Briefly describe why a virtual machine operating system structure is a good environment for developing new operating systems.
What does the operating system do at process scheduling time when no processes are ready to run?
Modify the SOS Dispatcher
to support a class of SCHED_IDLE processes that get selected to run
only when they are no normal processes to run. Show any needed
changes to the struct ProcessDescriptor data
structure.
Consider the following incomplete solution for a basic Unix shell:
while (1) {
[1] _A____
if (id>0) {
[2] _______
[3] _______
} else {
[4] _______
[5] _______
[6] _______
}
}
Indicate where each of the following pseudo-system calls should go in the above code.
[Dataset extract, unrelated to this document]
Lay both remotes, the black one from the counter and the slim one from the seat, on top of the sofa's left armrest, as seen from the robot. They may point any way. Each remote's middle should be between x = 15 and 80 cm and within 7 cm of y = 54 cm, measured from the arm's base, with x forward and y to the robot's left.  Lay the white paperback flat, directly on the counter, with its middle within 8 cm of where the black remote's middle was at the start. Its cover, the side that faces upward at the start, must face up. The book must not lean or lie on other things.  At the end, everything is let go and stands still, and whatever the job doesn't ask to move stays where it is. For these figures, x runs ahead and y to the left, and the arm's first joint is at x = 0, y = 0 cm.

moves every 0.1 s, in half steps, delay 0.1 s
The first one has been done for you:
A. id = fork() B. call execvp(cmd, args) C. wait() D. print out "this is the child process" E. print out "this is the parent process" F. exit()
Consider the following mutual solution to a critical-section problem:
#define TRUE 1
#define FALSE 0
int lock; /* shared between two processes */
while (1) {
while (lock) /* Loop until safe to enter */
; /* do nothing until FALSE */
lock = TRUE;
/* do critical region stuff */
lock = FALSE;
}
Does it work? Explain why or why not.
Critical region access:
Consider the multiprocess SOS solution we looked at (use-proc-table.c).
Explain why "busy waiting" is acceptable in order to gain access
to the process control block.
True or False:
Threads are often called "lightweight" processes. Why? What is "light" about them?
Four processes are ready to run. Their CPU burst times are 5, 12, 1 and 7. In what order are they run under a FCFS scheduling algorithm? What is the average waiting time? How close is this to the best average waiting time we could have had for these processes? What is the throughput?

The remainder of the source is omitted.